Recent progress in Mathematics and Statistics

Newton polyhedra relate algebraic geometry and singularity theory with the geometry of convex polyhedra within the framework of toric geometry. This connection is useful in both directions. On the one hand, it provides explicit answers to problems in algebra and singularity theory in terms of convex polyhedra. For instance, according to the Bernstein-Khovanskii-Koushnirenko (BKK) theorem, the number of solutions of a generic system of n equations in (C^*)^n with  fixed Newton polyhedra is equal to the mixed volume of the Newton polyhedra multiplied by n!. This suggests that there should be an analog of the famous Alexandrov- Fenchel inequalities from the theory of mixed volumes in algebraic geometry. (These inequalities can be considered as a broad generalization of the classical isoperimetric inequality.) On the other hand, algebraic theorems of a general nature (such as the Hirzebruch-Riemann-Roch theo- rem) suggest unexpected results in the geometry of convex polyhedra.

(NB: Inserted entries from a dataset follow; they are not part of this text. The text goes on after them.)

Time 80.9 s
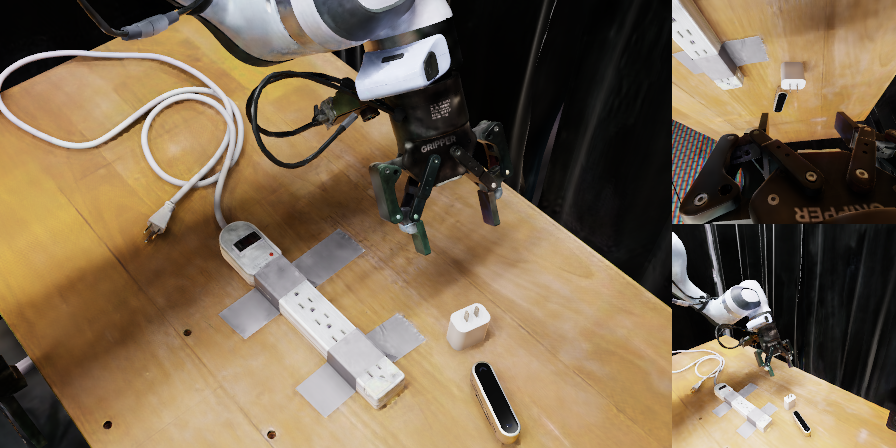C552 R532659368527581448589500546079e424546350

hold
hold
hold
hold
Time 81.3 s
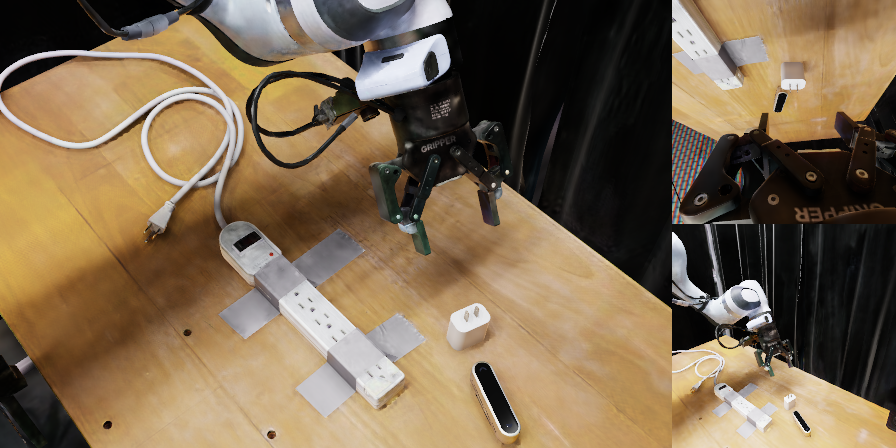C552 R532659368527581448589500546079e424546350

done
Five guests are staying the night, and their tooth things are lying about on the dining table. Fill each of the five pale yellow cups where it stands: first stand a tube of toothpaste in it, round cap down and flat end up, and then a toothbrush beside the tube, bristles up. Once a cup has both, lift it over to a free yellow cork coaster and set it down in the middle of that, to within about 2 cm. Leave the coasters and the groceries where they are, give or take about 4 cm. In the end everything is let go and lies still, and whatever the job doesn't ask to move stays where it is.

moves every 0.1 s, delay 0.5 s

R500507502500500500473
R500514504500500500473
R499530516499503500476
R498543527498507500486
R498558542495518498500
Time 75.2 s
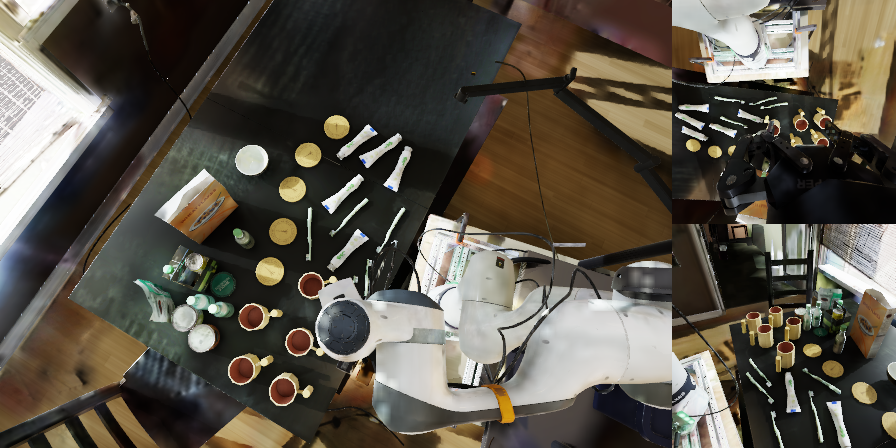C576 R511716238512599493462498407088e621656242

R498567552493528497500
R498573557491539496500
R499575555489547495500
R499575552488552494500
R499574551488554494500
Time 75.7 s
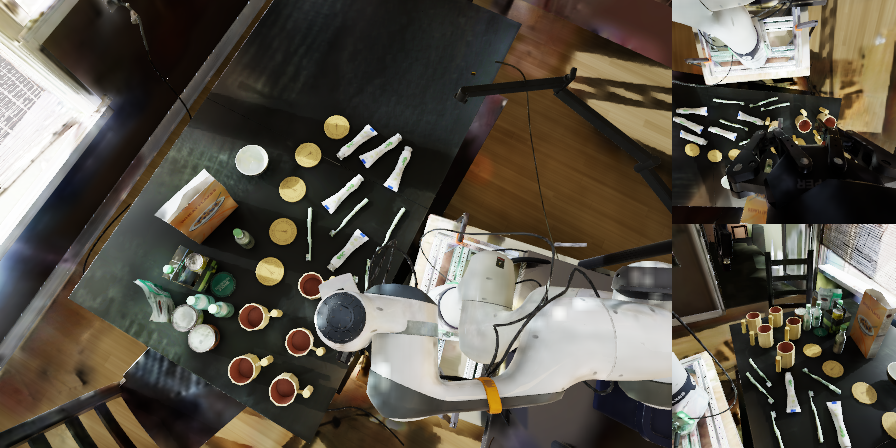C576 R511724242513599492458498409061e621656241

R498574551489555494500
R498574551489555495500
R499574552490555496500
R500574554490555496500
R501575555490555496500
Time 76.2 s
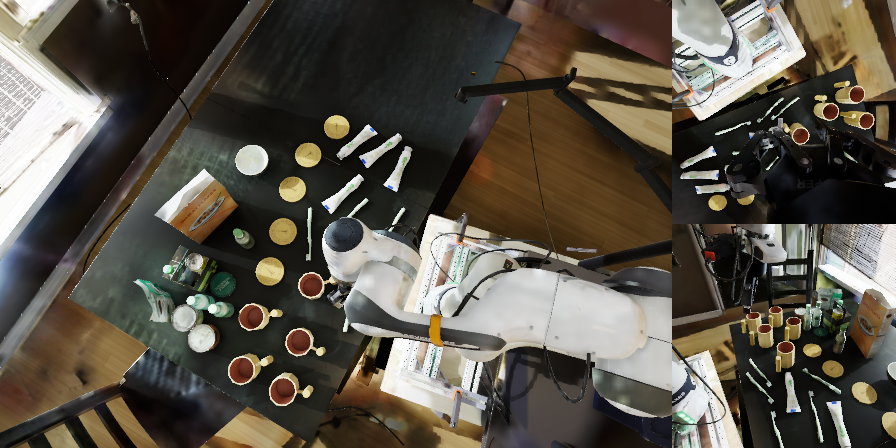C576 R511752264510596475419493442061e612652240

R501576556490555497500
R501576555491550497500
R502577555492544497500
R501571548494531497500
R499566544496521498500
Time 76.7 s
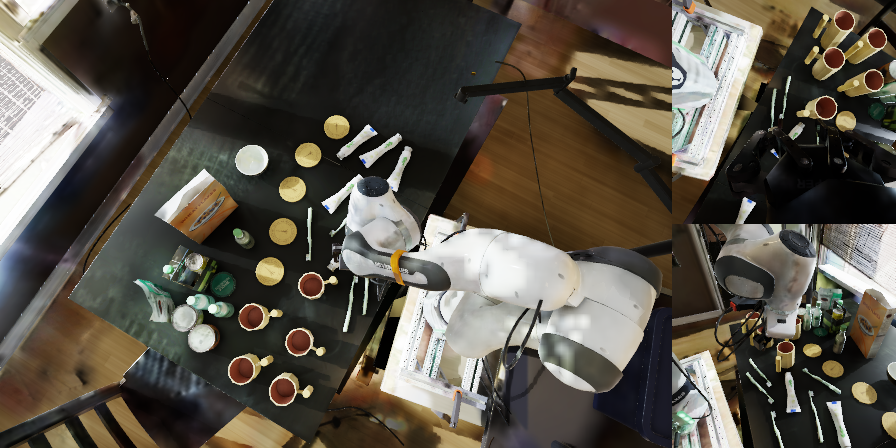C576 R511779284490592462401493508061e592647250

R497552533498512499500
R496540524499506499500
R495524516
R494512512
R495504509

The theory of Newton-Okounkov bodies connects algebra and geometry in the broad framework of general algebraic varieties. This relationship is useful in many directions. It suggests the existence of birationally invariant theory of intersection of divisors and provides elementary proofs of Alexandrov-Fenchel inequalities in the theory of intersections and their local versions for the multiplicities of intersections of ideals in local rings. Alexandrov-Fenchel geometric inequalities easily follow from their algebraic analogs. In the theory of invariants, this connection gives analogues of the BKK theorem for horospherical varieties and some other varieties with the action of a reductive group. In abstract algebra, this relationship allows us to introduce a broad class of graded algebras, the Hilbert functions of which are not necessarily polynomials for large argument values, but have polynomial asymptotics. In my presentation, I will introduce these results in a way that is accessible to a general mathematical audience.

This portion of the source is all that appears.